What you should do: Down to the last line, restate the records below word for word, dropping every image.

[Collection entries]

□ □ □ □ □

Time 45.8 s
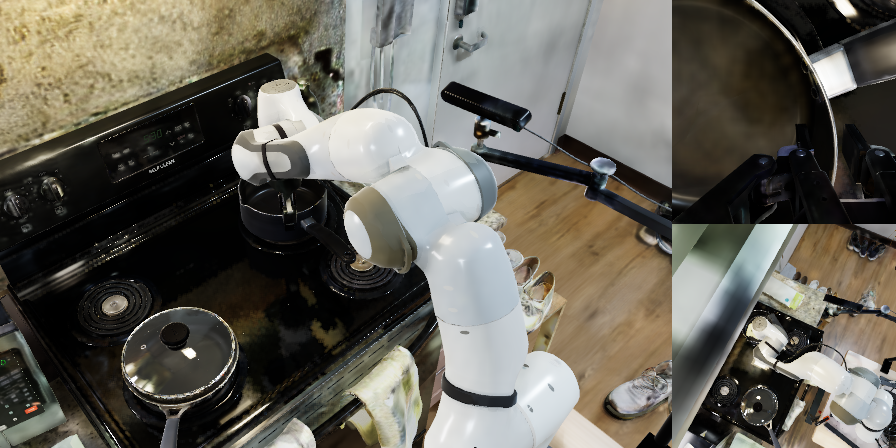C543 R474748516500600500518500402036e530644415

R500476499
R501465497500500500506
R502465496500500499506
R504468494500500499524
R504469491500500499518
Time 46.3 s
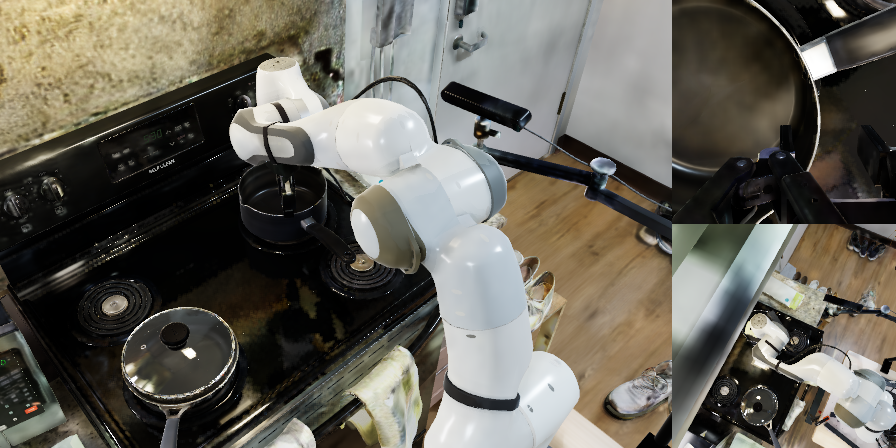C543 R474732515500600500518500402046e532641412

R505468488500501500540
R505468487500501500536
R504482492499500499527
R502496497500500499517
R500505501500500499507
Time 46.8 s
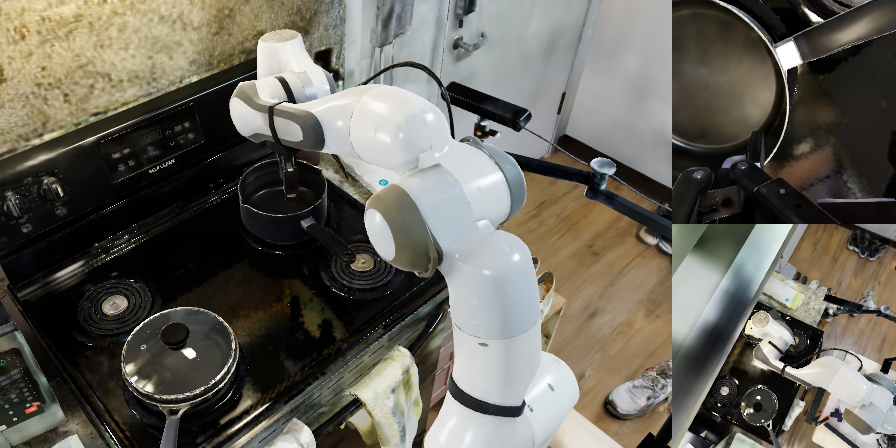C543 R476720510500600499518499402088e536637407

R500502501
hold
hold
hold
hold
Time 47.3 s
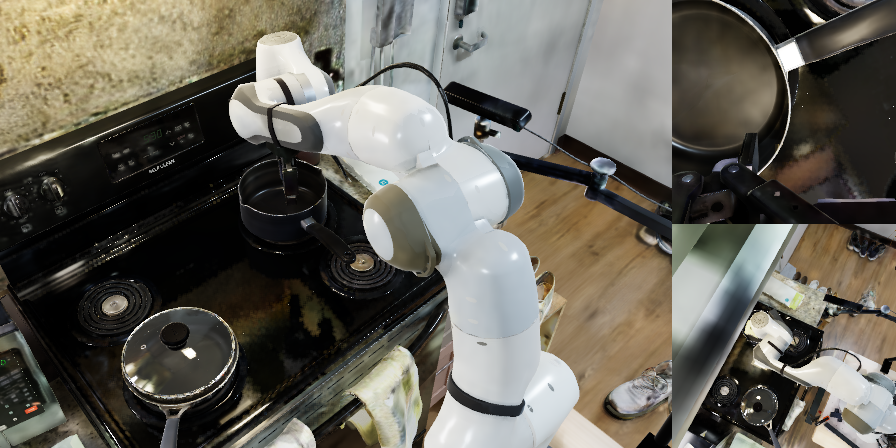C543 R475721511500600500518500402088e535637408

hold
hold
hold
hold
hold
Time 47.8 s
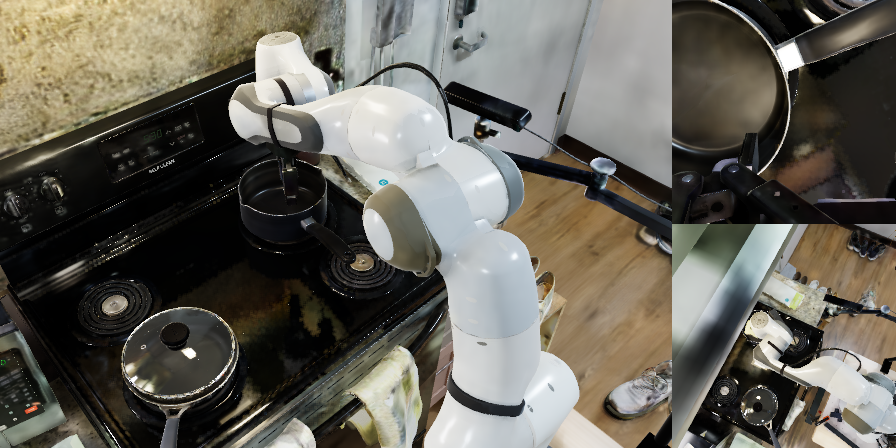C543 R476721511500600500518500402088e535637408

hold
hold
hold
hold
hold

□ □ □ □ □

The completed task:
Time 45.8 s
C543 R474748516500600500518500402036e530644415

R500476499
R501465497500500500506
R502465496500500499506
R504468494500500499524
R504469491500500499518
Time 46.3 s
C543 R474732515500600500518500402046e532641412

R505468488500501500540
R505468487500501500536
R504482492499500499527
R502496497500500499517
R500505501500500499507
Time 46.8 s
C543 R476720510500600499518499402088e536637407

R500502501
hold
hold
hold
hold
Time 47.3 s
C543 R475721511500600500518500402088e535637408

hold
hold
hold
hold
hold
Time 47.8 s
C543 R476721511500600500518500402088e535637408

hold
hold
hold
hold
hold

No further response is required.